Getting started with Surveil

0. Prerequisite

Surveil’s development environment is based on Docker and docker-compose.

First you need to install Docker. Refer to the project installation documentation.

You can install docker-compose with the following command:

sudo pip install -U docker-compose
1. Starting the containers

You will then be able to use the environment with the following commands:

  • sudo docker-compose up: Launch Surveil and its dependencies in containers.
  • sudo docker-compose down: Kill the active docker containers, if any.
  • sudo docker-compose rm: Remove all containers, if any.
  • sudo docker-compose build: Build the docker images.

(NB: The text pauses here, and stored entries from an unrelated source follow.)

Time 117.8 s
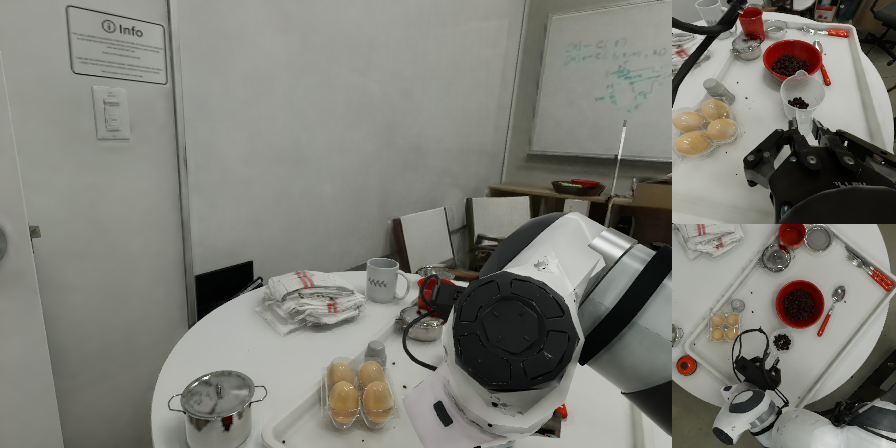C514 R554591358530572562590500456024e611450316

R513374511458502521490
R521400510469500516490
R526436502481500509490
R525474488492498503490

Configuration for the different services running in the Docker containers are stored in tools/docker.

After running sudo docker-compose up, you should be able to acces all services at the ports configured in the docker-compose.yml file.

After about 40 seconds, a script will be executed to create fake hosts in the Surveil configuration. You should see it in the docker-compose logs.

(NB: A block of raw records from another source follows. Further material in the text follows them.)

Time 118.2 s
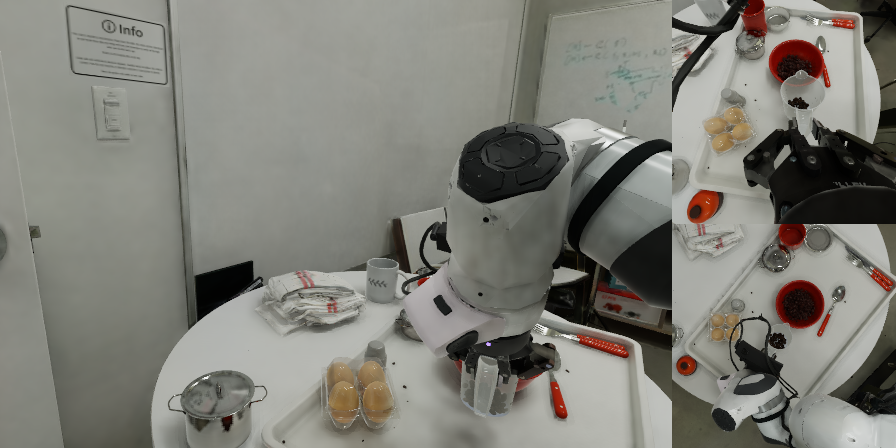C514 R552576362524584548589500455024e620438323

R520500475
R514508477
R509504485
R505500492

The Surveil container mounts your local project folder and pecan reloads every time the project files change thus providing a proper development environment.

Note: Fedora users might want to uncomment the privileged: true line in docker.compose.yml if they face permissions issues.

2. Interacting with the API

You can use the python-surveilclient CLI to interact with the API.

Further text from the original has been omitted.